Our Italy itinerary was taking shape. We knew we had a week in Tuscany around which to work and that we wanted to spend at least one more week seeing other parts of Italy. But where? Rome was a given since that’s where we were flying in and out of. Where else could we go that’s close to Rome and/or Tuscany, and that would be easily accessible? It didn’t take long for us to decide: Napoli. It’s the birthplace of one of our family’s basic food groups, pizza, and also the birthplace of many of my distant relatives. It’s where my and my mother’s roots are. It was a no-brainer; we had to go.

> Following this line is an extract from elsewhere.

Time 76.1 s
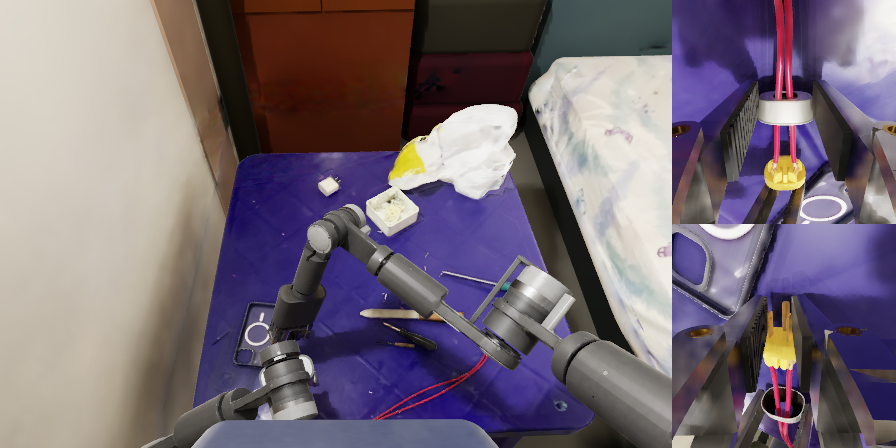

With my two-year-old daughter.
“Am I nuts?” I thought. How could I, as a responsible parent, bring my child to a place that is notoriously crime-ridden, dirty, and chaotic? Most adults I know wouldn’t go there on their own, let alone with children.

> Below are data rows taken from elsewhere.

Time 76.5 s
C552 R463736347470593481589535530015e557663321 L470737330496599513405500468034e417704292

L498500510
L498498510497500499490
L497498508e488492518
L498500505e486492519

Well, we went to Napoli and we survived. And we loved it. Yes, it is dirty. Yes, it is chaotic (insane is another word that comes to mind). But the people, the Neapolitans, made up for it. They are passionate – about everything: about one another, their families, their relationships, their food. They treated us with utmost kindness everywhere we went, from the personnel at our hotel to strangers who offered us help on the train. And they love children. We witnessed this just about everywhere we went in Italy, but the Neapolitans just adored Lucia. She received more waves and “ciaos” than we could count. The housekeeping ladies at our hotel waited outside our room for Lucia to come out in the morning so they could coo at and play with her. The gentleman from the bar next door to our hotel would greet us in the courtyard, waiting with kisses and blessings for Lucia. It may sound creepy to some people, but we welcomed the attention and savored it. Our family at home in the USA is quite similar in that regard; perhaps it’s because of our Neapolitan roots.
At no time during our stay in Napoli did we feel unsafe or uncomfortable, even amongst the maddening crowds with our toddler in tow. It was quite the opposite, actually. It felt as if people took extra care because of Lucia. So, am I nuts for bringing my two year old to Napoli? I don’t think so. But I do think it’s nuts for people to not even consider visiting Napoli because they think it’s not smart or not safe enough to bring their kids.